These are my notes on pitch detection algorithms for three DSP projects I want to do: the Magic Kazoo, the R2D2 Light Switch, and Ultranarrowband Speech.
The Magic Kazoo is a synthesizer the size of a regular kazoo that you play mostly by holding it in your mouth and humming into it. It does live looping, sampling, synthesis of a variety of instruments, rhythm accompaniment, harmony, and autotune.
The R2D2 Light Switch is a light switch that you control by whistling at it to turn lights in your house on or off, or possibly dim them, change their color, or activate disco dancing strobe mode. Instead of running regular speech recognition algorithms which require a lot of processing power and are easily confused by background noise, I’d like to use a small number of chirp-based whistle signals, maybe with analog components to control brightness.
For the Magic Kazoo, I want to be able to do pitch detection on a distorted human voice, vastly outweighing any noise, with very low latency, like, under 10 ms, with relatively low computational cost, like under 50MIPS. For an R2D2 Light Switch, I want to be able to detect whistled pitch patterns even in the presence of substantial background noise, but I can tolerate latency up to maybe 200 ms, and it would be reasonable to use gigaflops if necessary. For Ultranarrowband Speech, pitch estimation is a necessary element, and it operates under fairly strict latency constraints (traditionally up to some 40 ms).
Why does the Kazoo need so little latency? Brandt and Dannenberg around 1997 say: “There do not seem to be published studies of tolerable delay, but our personal experience and actual measurements of commercial synthesizer delays indicate that 5 or maybe 10 ms is acceptable. This is comparable to common acoustic-transmission delays; sound travels at about 1 foot/ms.”

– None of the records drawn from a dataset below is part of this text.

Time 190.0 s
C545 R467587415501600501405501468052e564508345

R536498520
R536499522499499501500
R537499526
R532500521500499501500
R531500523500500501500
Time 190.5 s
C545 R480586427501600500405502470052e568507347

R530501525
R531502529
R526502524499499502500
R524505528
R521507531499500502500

Such low latency is particularly challenging because human voice pitches are often as low as 100Hz or even lower, which means 10 ms is a single period. Worse, the precision needs to be pretty high; if we autotune, we can afford up to a quarter-step of pitch error, which is about 2.9%. At 44.1ksps, 100Hz is a period of 441 samples, so the period estimation can be off by only up to about 13 samples. This is definitely doable with either zero-crossing detection (with a sufficiently amplified waveform) or various kinds of autocorrelation-based measures (with low distortion).

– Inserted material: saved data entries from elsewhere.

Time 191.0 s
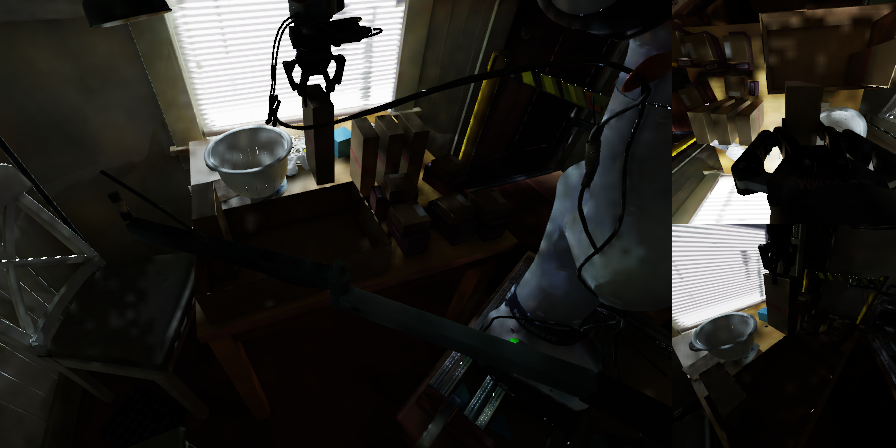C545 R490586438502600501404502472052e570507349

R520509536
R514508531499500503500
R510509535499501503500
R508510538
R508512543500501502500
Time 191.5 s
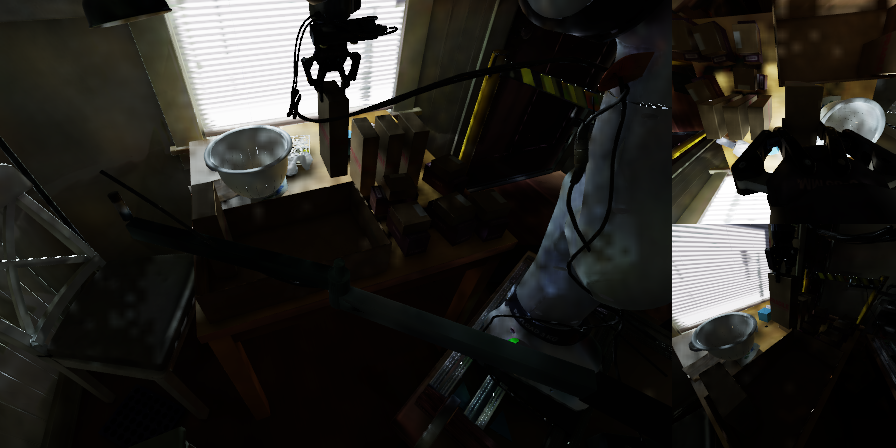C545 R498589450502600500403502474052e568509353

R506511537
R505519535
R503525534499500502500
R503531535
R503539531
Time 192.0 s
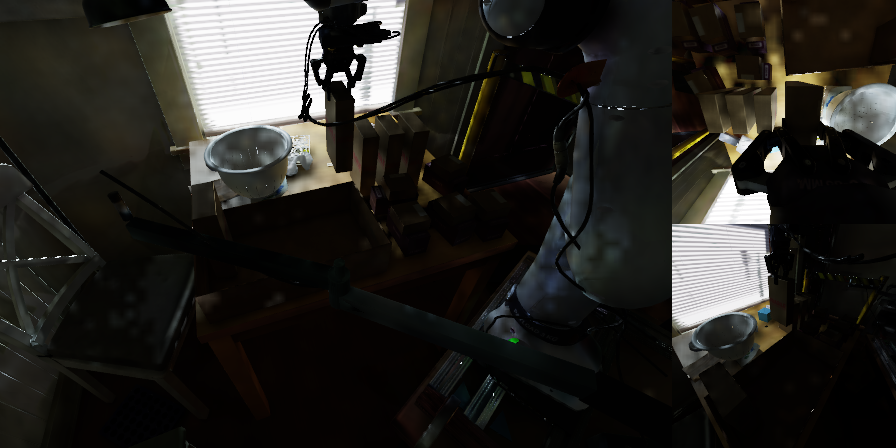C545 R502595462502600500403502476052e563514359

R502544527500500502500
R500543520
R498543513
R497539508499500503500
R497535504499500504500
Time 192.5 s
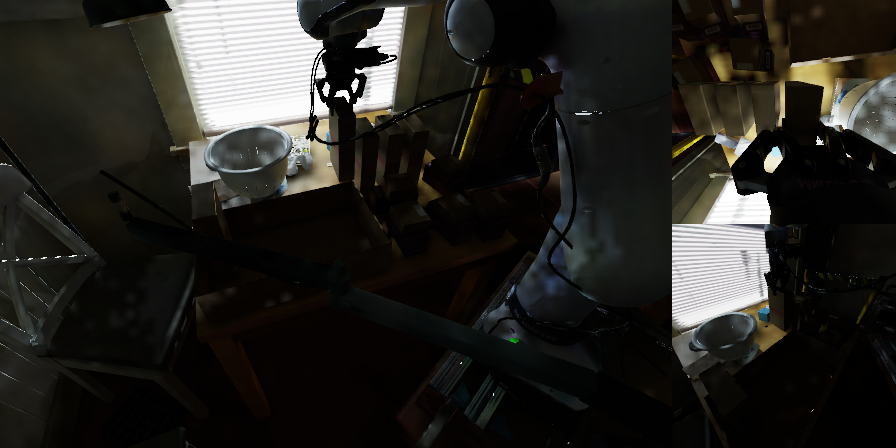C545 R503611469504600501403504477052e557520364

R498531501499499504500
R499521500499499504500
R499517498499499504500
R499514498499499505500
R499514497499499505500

Ultranarrowband Speech is an effort to develop a comprehensible speech codec below one kilobit per second. However, I have recently learned that such algorithms already exist, like David Rowe’s Codec 2, which manages comprehensible speech at 700 bits per second.

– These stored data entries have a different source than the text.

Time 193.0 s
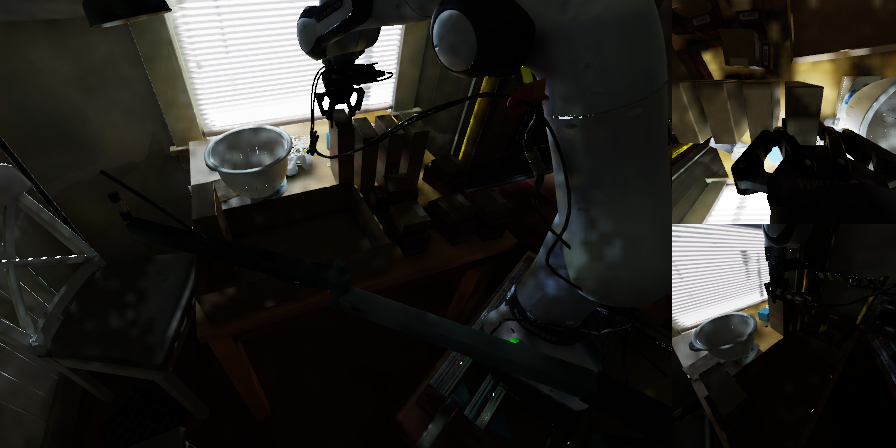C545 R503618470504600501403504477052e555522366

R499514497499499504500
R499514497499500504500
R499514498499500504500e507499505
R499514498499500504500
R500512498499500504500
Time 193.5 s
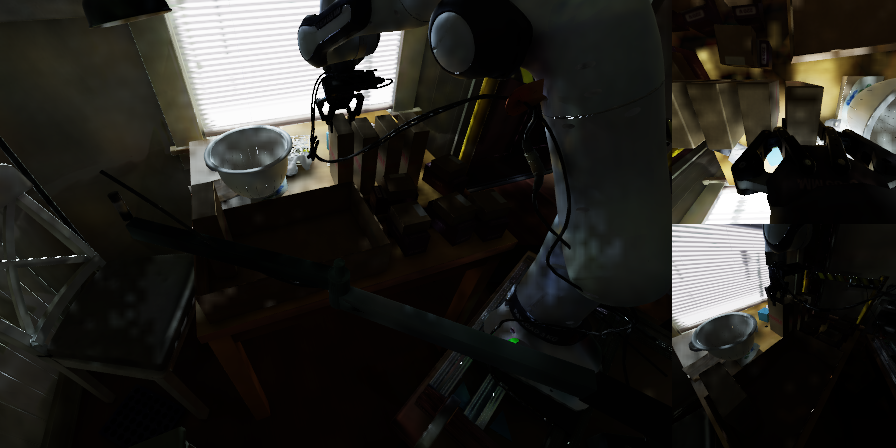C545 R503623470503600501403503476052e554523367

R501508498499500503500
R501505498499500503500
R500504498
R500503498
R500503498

Simple counting of zero-crossings, on the raw waveform or on variously filtered versions, is the simplest thing to try. But to achieve the kinds of latency we’re talking about here, we need to use the lapse between the zero-crossings, not the number of zero-crossings during some predefined interval. Perhaps the median lapse during the last 10–20 ms or so would be the best measure to use for this.
The downside of counting zero crossings is that you discard almost the entire wave, and that wave has a lot of information about the current phase which it would be better not to discard.
Another approach that has occurred to me is to use the instantaneous amplitude and derivative to estimate a phase quadrant, which you can use like a quadrature encoder to count revolutions. It also gives you phase information twice as often as simple zero-crossing counting.
Going further in that direction, you could imagine estimating a phase angle, and timing the first time the phasor reaches a given phase angle during each cycle. At each new angle, you can measure the time lapse since it reached that angle during the previous cycle.
Measuring the derivative can be done in a variety of ways, but it’s important to keep in mind that the derivative is proportional to the frequency, among other things. So you have to multiply the derivative by something to get the phasor to follow a roughly circular pattern near your desired frequency (say, within an octave or two of it). As long as you’re privileging a certain octave, you might as well run some degree of low-pass filtering over it as well — for example, differencing the latest sample from a simple moving average over the last N samples, or differencing a shorter moving average from a longer one. The width of these moving averages provides a crude low-pass filter, and the lag between their centers provides a high-pass filter.
Another approach is to maintain a variety of hypotheses in memory about what the waveform is doing, updating the probability of each one in a Bayesian fashion after each sample, then resampling the population of hypotheses according to the implicit distribution.
The hypotheses can be things like “repeating the wave N samples back with M amount of Gaussian noise” or "silence" or “a new wave with a period around P Hz”.
This is sort of the gold standard. If you’re working on a 10-ms window at 44.1ksps, you need 441*440/2 = 97'020 multiply operations, most of which are multiply-adds. You could maybe do this every millisecond, which ends up as 2200 multiply-adds per sample, 2.2 million per second. Then you need a bit more work to look at the autocorrelation spectrum and pick out the peaks. This is probably too slow to do in real-time on many processors, but it’s an easy first thing to try, and provides a basis for comparison for other algorithms.